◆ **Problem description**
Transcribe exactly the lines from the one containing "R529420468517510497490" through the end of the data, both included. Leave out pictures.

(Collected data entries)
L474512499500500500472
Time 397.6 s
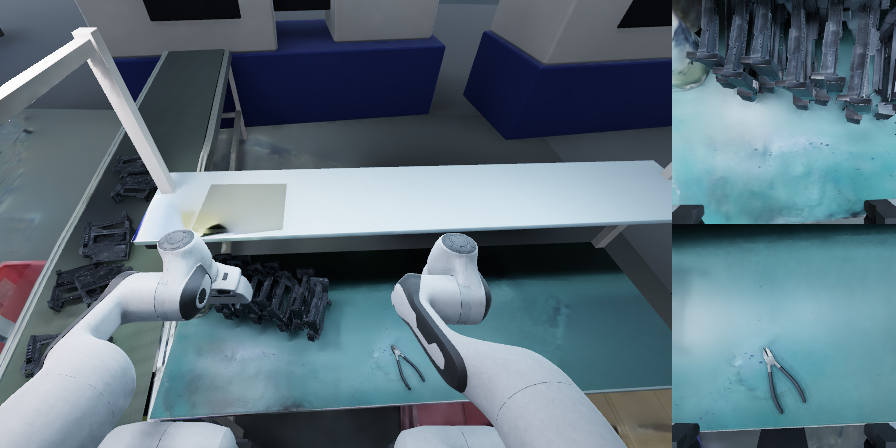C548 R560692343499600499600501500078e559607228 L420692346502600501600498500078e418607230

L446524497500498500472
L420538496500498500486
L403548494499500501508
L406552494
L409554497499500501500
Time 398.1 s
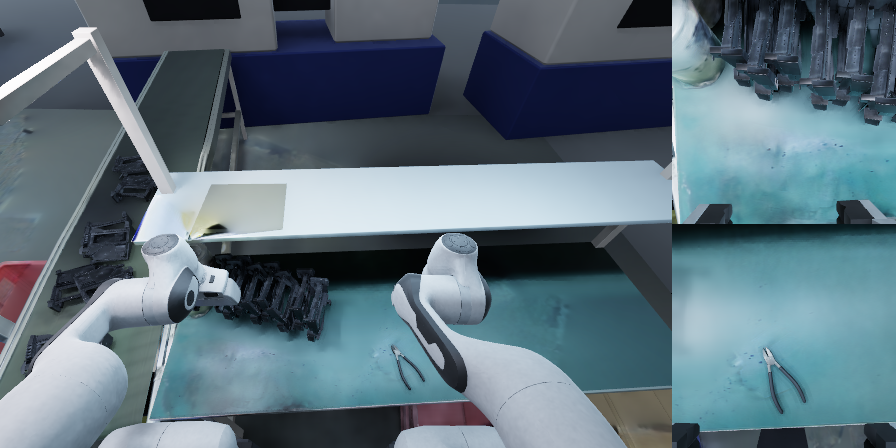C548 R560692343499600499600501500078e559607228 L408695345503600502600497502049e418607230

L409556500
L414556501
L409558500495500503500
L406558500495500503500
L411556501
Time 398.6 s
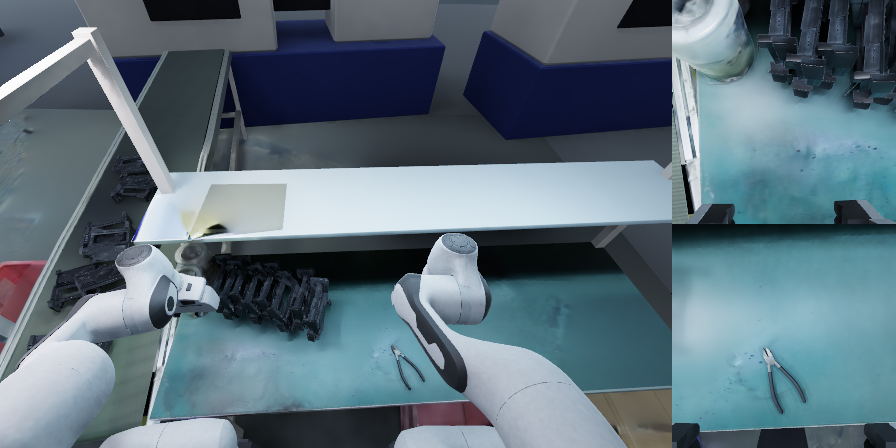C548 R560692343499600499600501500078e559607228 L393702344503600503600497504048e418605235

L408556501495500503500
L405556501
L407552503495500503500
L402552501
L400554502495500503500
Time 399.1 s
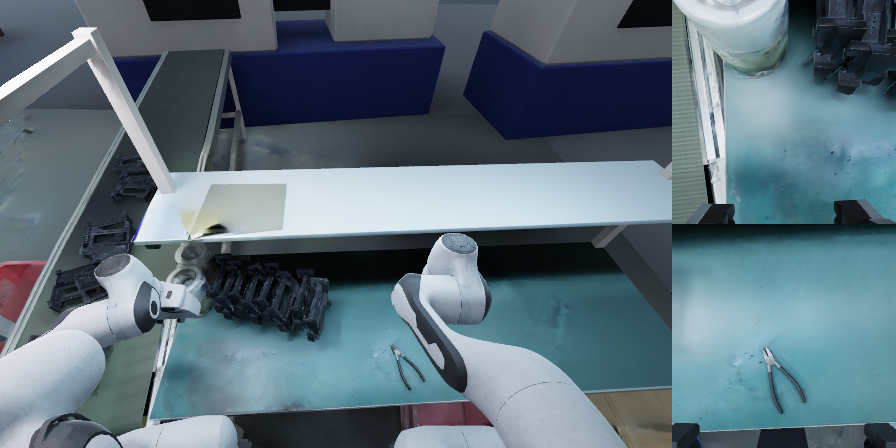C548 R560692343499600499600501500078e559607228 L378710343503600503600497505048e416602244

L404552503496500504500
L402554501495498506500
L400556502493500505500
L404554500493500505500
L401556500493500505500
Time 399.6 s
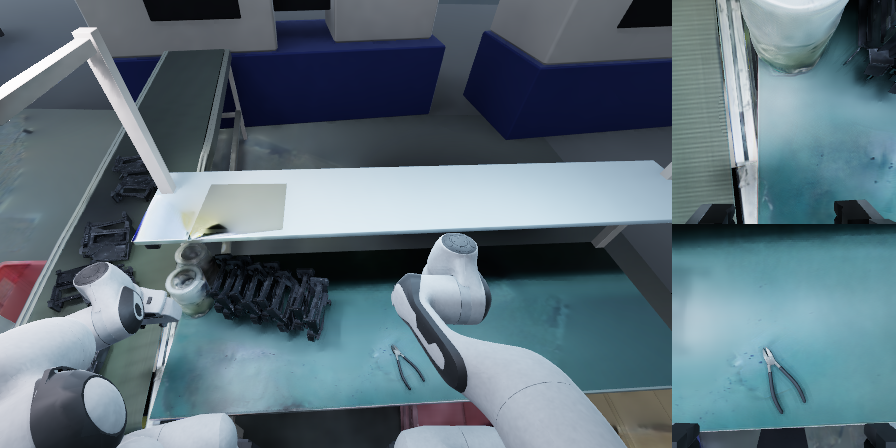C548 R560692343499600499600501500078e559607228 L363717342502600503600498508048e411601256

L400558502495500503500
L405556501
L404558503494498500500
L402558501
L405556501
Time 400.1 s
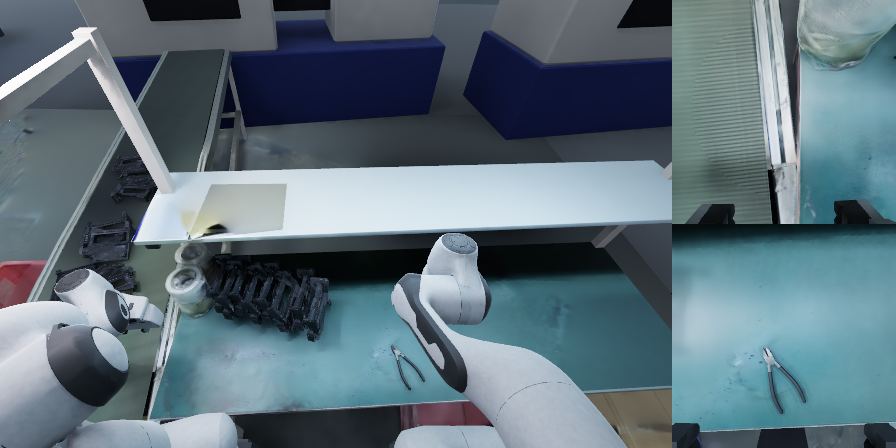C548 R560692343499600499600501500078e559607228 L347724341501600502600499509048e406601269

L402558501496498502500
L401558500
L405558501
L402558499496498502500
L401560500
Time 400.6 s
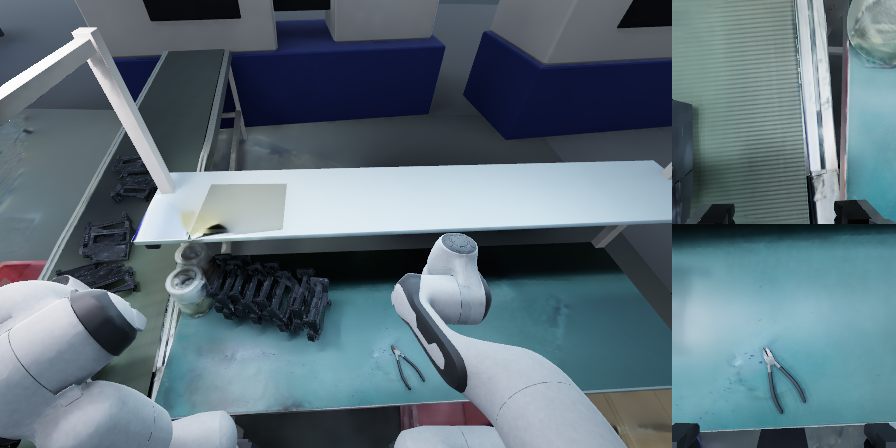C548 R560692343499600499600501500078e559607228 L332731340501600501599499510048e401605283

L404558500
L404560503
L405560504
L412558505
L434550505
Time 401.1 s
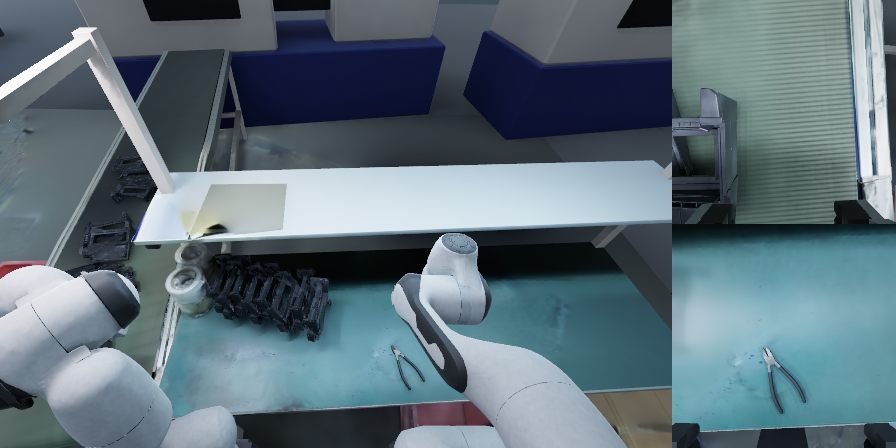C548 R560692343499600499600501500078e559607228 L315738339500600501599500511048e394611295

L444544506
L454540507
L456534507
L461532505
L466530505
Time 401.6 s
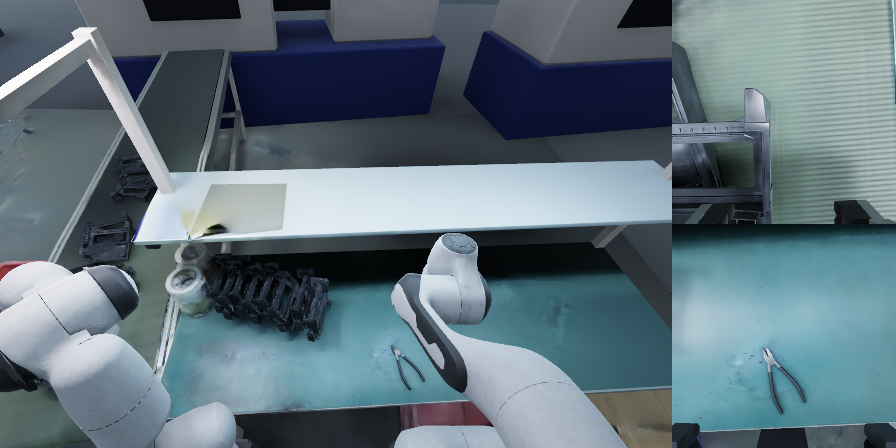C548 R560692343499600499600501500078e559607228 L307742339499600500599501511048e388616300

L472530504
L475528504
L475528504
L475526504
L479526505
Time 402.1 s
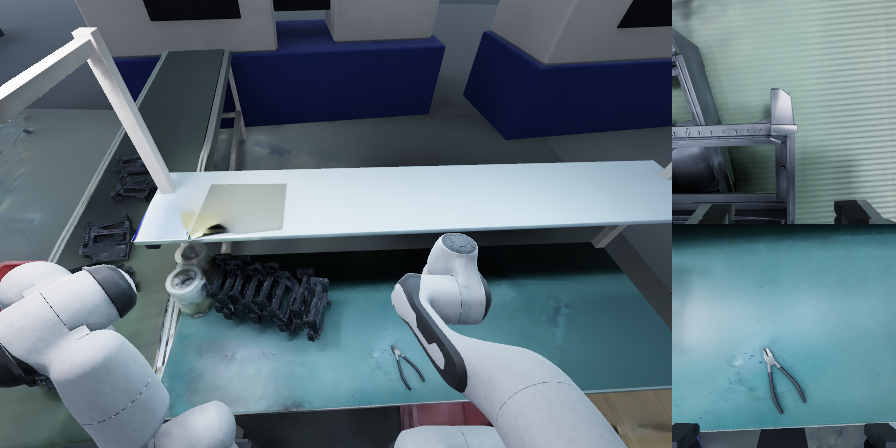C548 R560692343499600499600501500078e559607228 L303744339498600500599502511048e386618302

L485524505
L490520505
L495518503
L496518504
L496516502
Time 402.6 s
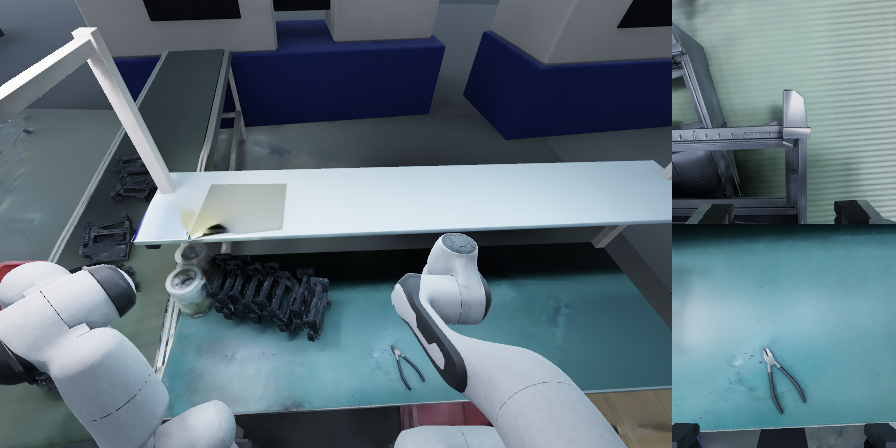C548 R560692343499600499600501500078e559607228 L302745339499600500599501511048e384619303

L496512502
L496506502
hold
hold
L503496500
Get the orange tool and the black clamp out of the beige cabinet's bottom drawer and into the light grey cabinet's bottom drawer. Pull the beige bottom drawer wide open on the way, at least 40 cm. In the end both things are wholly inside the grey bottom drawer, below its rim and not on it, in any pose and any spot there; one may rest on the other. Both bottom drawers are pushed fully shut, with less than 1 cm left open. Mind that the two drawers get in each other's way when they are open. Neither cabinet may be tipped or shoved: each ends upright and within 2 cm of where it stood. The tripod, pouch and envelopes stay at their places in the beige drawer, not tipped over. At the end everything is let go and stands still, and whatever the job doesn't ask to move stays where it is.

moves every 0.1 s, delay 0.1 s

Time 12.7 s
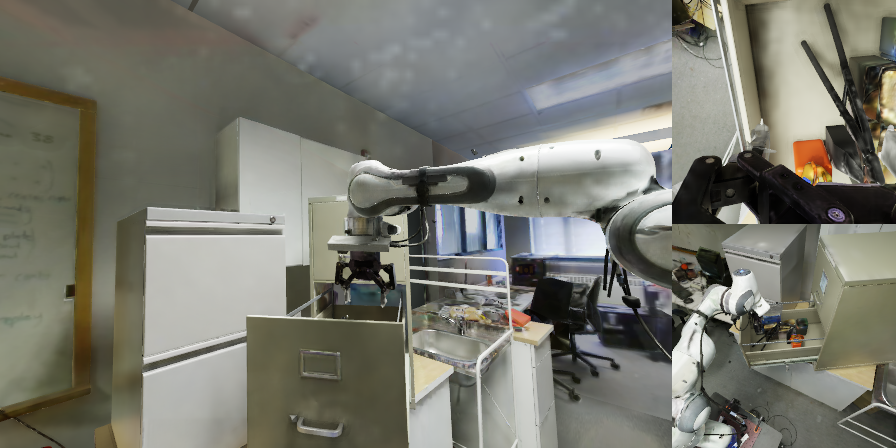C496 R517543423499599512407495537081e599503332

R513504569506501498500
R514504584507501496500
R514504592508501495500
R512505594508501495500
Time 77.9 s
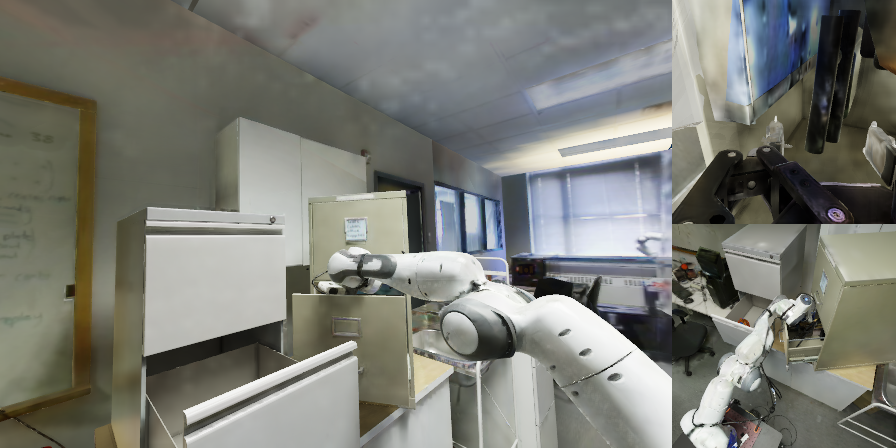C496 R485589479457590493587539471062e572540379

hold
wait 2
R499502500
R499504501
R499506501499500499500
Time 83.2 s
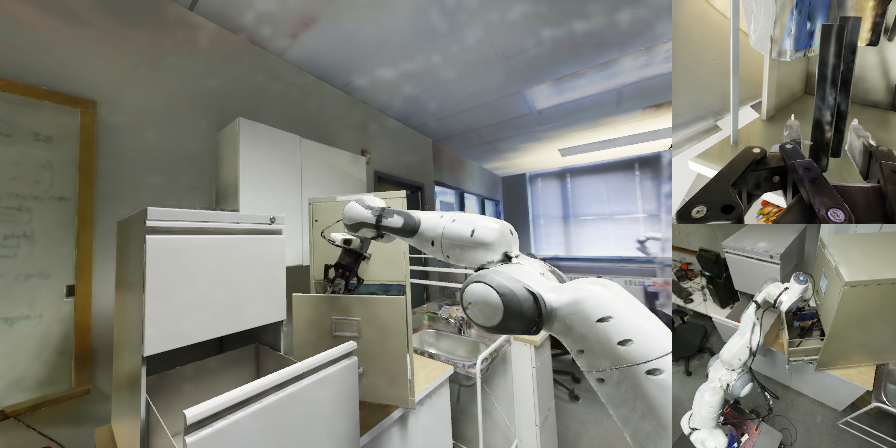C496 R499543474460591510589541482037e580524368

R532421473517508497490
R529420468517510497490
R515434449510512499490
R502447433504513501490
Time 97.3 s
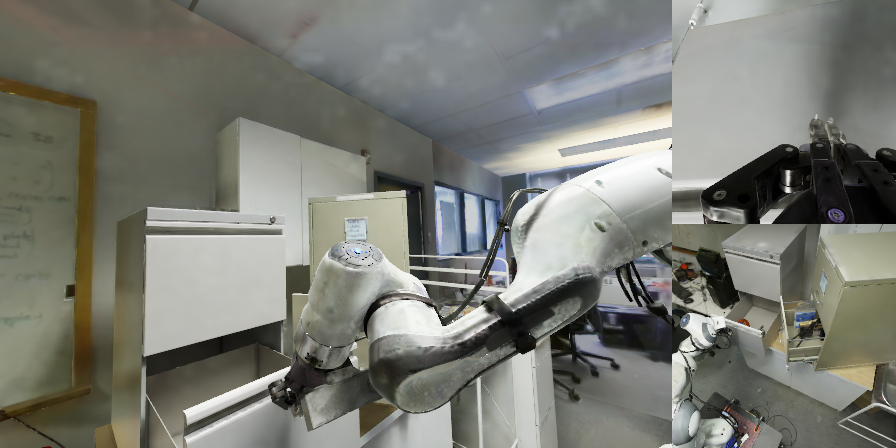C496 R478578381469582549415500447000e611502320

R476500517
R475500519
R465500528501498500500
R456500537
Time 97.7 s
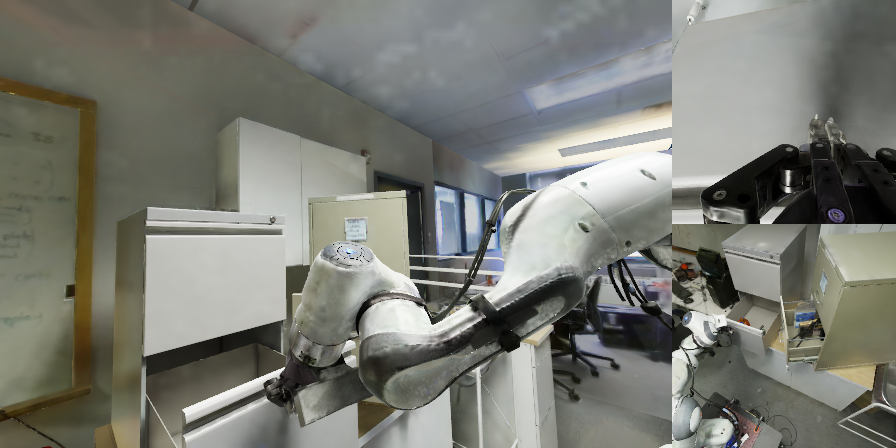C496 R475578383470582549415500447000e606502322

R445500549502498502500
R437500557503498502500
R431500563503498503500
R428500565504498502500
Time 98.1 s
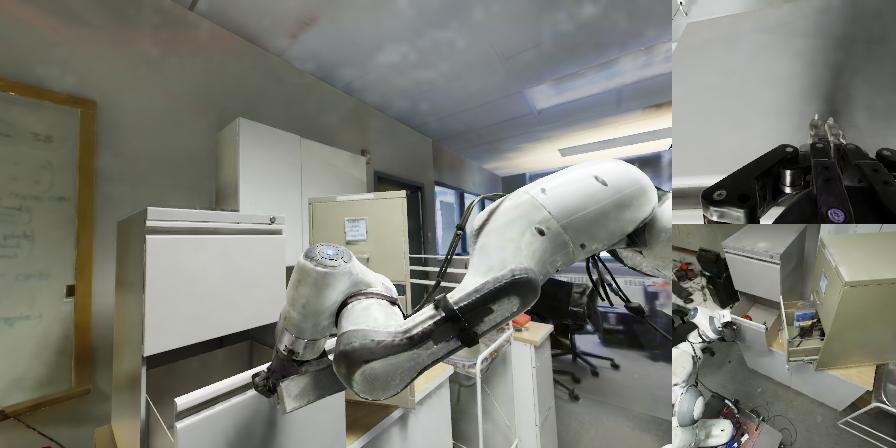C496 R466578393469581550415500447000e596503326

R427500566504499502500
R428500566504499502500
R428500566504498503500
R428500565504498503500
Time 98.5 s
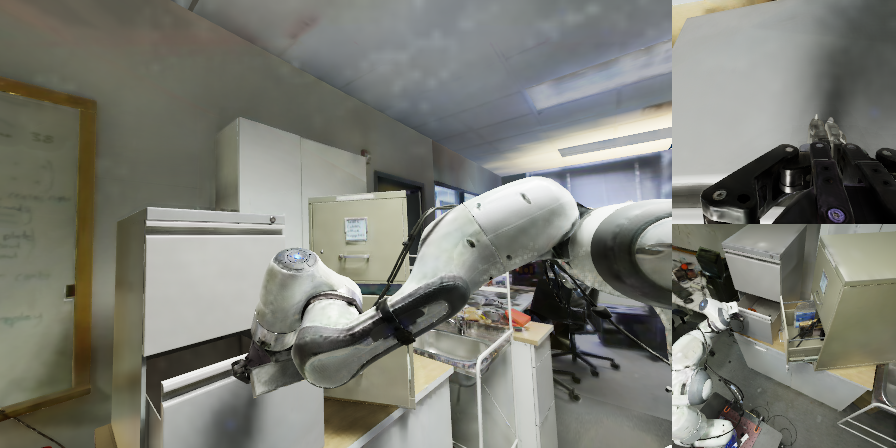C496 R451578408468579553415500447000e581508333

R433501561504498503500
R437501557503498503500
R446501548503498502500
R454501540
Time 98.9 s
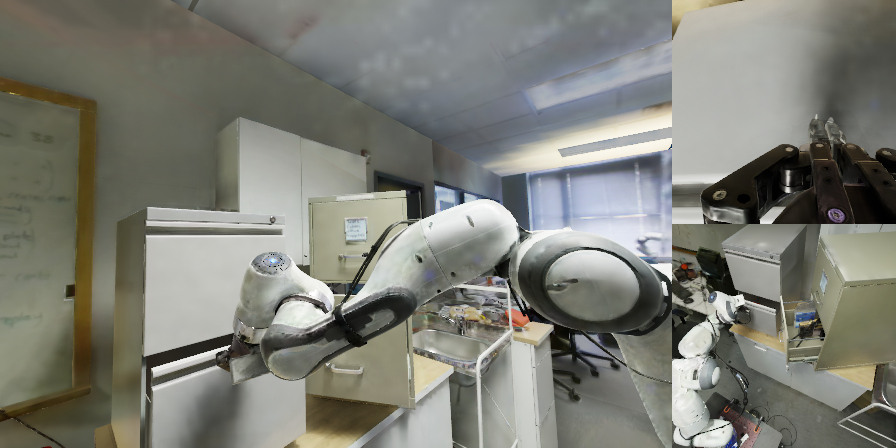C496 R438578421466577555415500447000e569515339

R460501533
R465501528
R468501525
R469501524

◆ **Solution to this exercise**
R529420468517510497490
R515434449510512499490
R502447433504513501490
Time 97.3 s
C496 R478578381469582549415500447000e611502320

R476500517
R475500519
R465500528501498500500
R456500537
Time 97.7 s
C496 R475578383470582549415500447000e606502322

R445500549502498502500
R437500557503498502500
R431500563503498503500
R428500565504498502500
Time 98.1 s
C496 R466578393469581550415500447000e596503326

R427500566504499502500
R428500566504499502500
R428500566504498503500
R428500565504498503500
Time 98.5 s
C496 R451578408468579553415500447000e581508333

R433501561504498503500
R437501557503498503500
R446501548503498502500
R454501540
Time 98.9 s
C496 R438578421466577555415500447000e569515339

R460501533
R465501528
R468501525
R469501524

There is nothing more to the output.